GIANT TOM 
et 
GIANT BLUBB

Armanel-conteur

Tous ceux qui connaissent un peu l’histoire galloise savent qu’autrefois, la Cornouailles faisait partie du Pays de Galles. Car avant que les Romains, puis les Saxons, n'envahissent la Grande-Bretagne, le peuple Gallois peuplait toute l'île de Grande Bretagne, au sud de l'Écosse.

Ils étaient le peuple britannique, et personne n’utilisait les nom saxon de « Pays de Galles », qui signifie terre étrangère, ou le mot « Gallois », qui désigne les étrangers, avant que ces hommes qui étaient en fait « les étrangers » arrivent en Grande-Bretagne.

De part ce fait des milliers d'« Anglais » en Cornouailles sont en fait gallois, par leur nom ou leur origine. Ils sont également gallois par leurs traits de caractère. Tout comme des dizaines de milliers de Gallois, parmi les premiers colons des colonies américaines, sont décrits comme étant des « Anglais ».

Des colons gallois se sont même intégrés dans des tribus d'Indiens. Le révérend Morgan Jones, capturé en 1669 par une tribu appelée les Doegs a été le premier à parler d'Indiens parlant gallois. Le chef l'avait épargné en entendant que le révérend Jones parlait gallois, langue qu'il comprenait. Le révérend Jones est resté quelques mois dans la tribu avant de retourner aux colonies anglaises où il a raconté son aventure en 1686.


Il y avait autrefois beaucoup de géants dans la Cornouailles. Certains de ces géants étaient bons, mais d’autres étaient mauvais. L’un d’eux, un brave géant, s’appelait Tom, et l’autre, un méchant, s’appelait Blubb. Ce Blubb avait eu vingt femmes et était très cruel. Personne n’a jamais su ce qu’étaient devenues les vingt jeunes filles qu’il avait épousées.

Blubb était beaucoup plus grand que la tour Eiffel à Paris. Il avait une tête et un estomac énorme , et ne pensait qu’à manger. Son crâne était aussi gros qu’un tonneau. Et la majorité des gallois pensait que la « grosse boîte » posée sur ses épaules était aussi creuse qu’une citrouille, et qu’une simple noix de coco aurait pu contenir tout son cerveau. Un jour, au cours d’un de ses combats avec un autre géant, il a reçu un terrible coup de massue de l’autre géant. Et le bruit qu'on avait entendu était exactement comme quand on frappe sur un tonneau vide.
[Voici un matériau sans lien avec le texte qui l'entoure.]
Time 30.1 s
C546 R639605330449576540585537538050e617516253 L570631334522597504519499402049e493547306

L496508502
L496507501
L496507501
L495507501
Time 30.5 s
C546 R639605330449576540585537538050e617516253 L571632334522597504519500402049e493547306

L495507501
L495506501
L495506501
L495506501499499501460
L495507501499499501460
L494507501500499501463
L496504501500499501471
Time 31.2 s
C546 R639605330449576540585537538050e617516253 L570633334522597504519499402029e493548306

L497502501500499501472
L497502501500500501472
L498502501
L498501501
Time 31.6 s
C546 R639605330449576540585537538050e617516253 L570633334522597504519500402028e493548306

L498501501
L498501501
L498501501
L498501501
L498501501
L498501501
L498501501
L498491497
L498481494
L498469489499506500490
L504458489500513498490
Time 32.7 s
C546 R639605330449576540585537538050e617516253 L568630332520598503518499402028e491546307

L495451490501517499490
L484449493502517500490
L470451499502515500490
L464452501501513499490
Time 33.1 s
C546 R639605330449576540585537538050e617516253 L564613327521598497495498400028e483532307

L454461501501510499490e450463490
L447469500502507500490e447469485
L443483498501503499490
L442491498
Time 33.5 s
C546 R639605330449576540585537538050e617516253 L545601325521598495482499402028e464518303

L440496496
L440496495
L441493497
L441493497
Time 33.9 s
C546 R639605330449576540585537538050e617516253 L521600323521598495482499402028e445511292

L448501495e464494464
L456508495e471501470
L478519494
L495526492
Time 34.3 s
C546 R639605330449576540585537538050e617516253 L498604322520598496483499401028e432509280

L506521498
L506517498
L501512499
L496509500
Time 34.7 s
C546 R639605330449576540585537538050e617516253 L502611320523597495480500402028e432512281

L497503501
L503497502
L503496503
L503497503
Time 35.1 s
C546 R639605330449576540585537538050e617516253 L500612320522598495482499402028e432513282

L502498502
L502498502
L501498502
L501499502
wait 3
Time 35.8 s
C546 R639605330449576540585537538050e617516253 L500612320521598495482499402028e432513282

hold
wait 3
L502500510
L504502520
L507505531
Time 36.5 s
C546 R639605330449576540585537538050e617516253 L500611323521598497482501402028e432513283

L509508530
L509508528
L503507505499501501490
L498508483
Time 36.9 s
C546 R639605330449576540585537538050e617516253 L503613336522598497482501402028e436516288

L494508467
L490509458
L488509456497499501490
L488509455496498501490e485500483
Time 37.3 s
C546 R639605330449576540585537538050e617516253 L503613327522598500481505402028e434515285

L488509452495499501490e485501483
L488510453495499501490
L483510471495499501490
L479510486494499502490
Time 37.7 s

Or, ce géant Blubb avait construit un puissant château entre une grande colline et une rivière. Sous le château il y avait des caves immenses remplies d’un trésors d'or, d'argent, de bijoux et de pierres précieuses. Il y avait aussi des cellules dans lesquelles il enfermait ses femmes après les avoir mariées. Les villageois pensaient qu’il les mangeait peu de temps après la lune de miel,.

Mais je dois avouer que le géant Blubb niait ces histoires et disait que c’étaient de simples rumeurs. Et il est certain que rien n’a jamais pu être prouvé contre lui.

Pour garder ses trésors souterrains, Blubb avait deux chiens énormes et féroces, que les gallois appelaient Catchem et Tearem. Mais ce n’était pas leurs vrais noms : Le nom qu'ils portaient était secret afin que personne ne puisse les amadouer. Car, en effet, si quelqu’un avait un morceau de viande prêt à leur jeter et connaissait leurs noms (qui étaient des mots de passe), pouvait les calmer et ensuite passer à côté d'eux pour récupérer le trésor.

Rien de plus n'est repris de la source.